Attached files

file filename
EX-10.1 - EX-10.1 - Lifevantage Corpexhibit3.htm
EX-4.2 - EX-4.2 - Lifevantage Corpexhibit2.htm
EX-4.1 - EX-4.1 - Lifevantage Corpexhibit1.htm
 

 


UNITED STATES
SECURITIES AND EXCHANGE COMMISSION

WASHINGTON, D.C. 20549

FORM 8-K

CURRENT REPORT

Pursuant to Section 13 or 15(d) of the Securities Exchange Act of 1934

     
Date of Report (Date of Earliest Event Reported):   November 18, 2009

Lifevantage Corporation
__________________________________________
(Exact name of registrant as specified in its charter)

     
Colorado 000-30489 90-0224471
_____________________
(State or other jurisdiction
_____________
(Commission
______________
(I.R.S. Employer
of incorporation) File Number) Identification No.)
      
11545 W. Bernardo Court, Suite 301, San Diego, California   92127
_________________________________
(Address of principal executive offices)
  ___________
(Zip Code)
     
Registrant’s telephone number, including area code:   858-312-8000

Not Applicable
______________________________________________
Former name or former address, if changed since last report

 

Check the appropriate box below if the Form 8-K filing is intended to simultaneously satisfy the filing obligation of the registrant under any of the following provisions:

[  ]  Written communications pursuant to Rule 425 under the Securities Act (17 CFR 230.425)
[  ]  Soliciting material pursuant to Rule 14a-12 under the Exchange Act (17 CFR 240.14a-12)
[  ]  Pre-commencement communications pursuant to Rule 14d-2(b) under the Exchange Act (17 CFR 240.14d-2(b))
[  ]  Pre-commencement communications pursuant to Rule 13e-4(c) under the Exchange Act (17 CFR 240.13e-4(c))

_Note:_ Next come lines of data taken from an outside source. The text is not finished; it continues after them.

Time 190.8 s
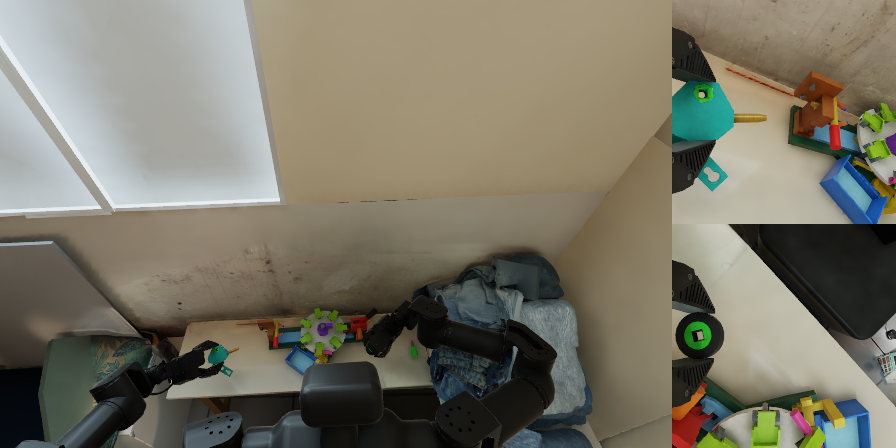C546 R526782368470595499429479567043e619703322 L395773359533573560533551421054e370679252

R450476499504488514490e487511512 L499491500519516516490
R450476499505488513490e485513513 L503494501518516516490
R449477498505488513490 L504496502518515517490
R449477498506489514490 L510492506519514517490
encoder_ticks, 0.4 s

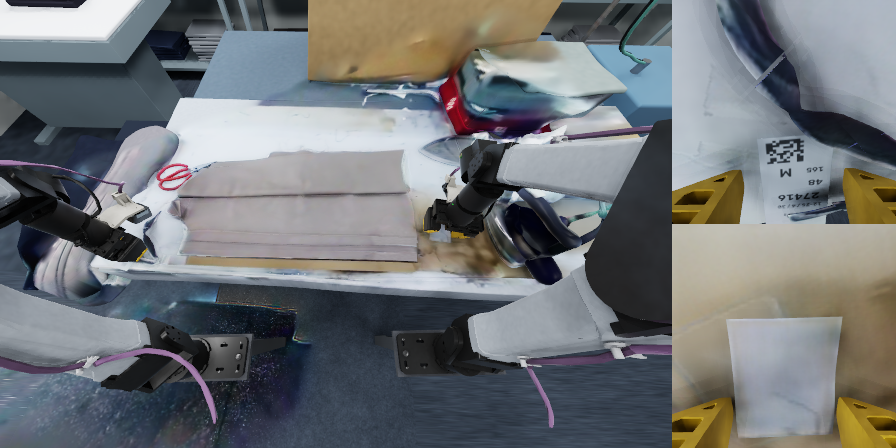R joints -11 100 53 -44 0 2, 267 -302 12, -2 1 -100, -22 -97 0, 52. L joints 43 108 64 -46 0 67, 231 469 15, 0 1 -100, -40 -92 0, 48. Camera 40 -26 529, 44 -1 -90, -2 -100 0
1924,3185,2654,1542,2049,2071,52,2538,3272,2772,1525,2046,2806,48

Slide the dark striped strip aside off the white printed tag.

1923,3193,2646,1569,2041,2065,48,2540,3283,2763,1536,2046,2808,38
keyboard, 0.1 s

Item 1.01 Entry into a Material Definitive Agreement.

On November 18, 2009, we entered into a securities purchase agreement with accredited investors pursuant to which we sold $247,143.00 of 8% convertible debentures and warrants to purchase shares of our common stock with an exercise price of $0.50 per share. Each investor received a debenture in the principal amount equal to such investor’s aggregate subscription amount less the amount equal to the quotient obtained by dividing such aggregate subscription amount by $1,000. The debenture is convertible into shares of our common stock at any time at the discretion of the holder at a conversion price per share of $0.20, subject to adjustment including anti-dilution protection. Each investor also received a warrant to purchase that number of shares of our common stock that equals 50% of the quotient obtained by dividing such investor’s aggregate subscription amount by $0.20. In exchange for the $247,143.00 we received, we issued debentures in the aggregate principal amount of $246,895.86 and warrants to purchase an aggregate of 617,858 shares of our common stock. We are authorized to sell up to an aggregate amount of $4,000,000 of debentures and warrants under the securities purchase agreement. We refer to this financing as our November 2009 financing in this report.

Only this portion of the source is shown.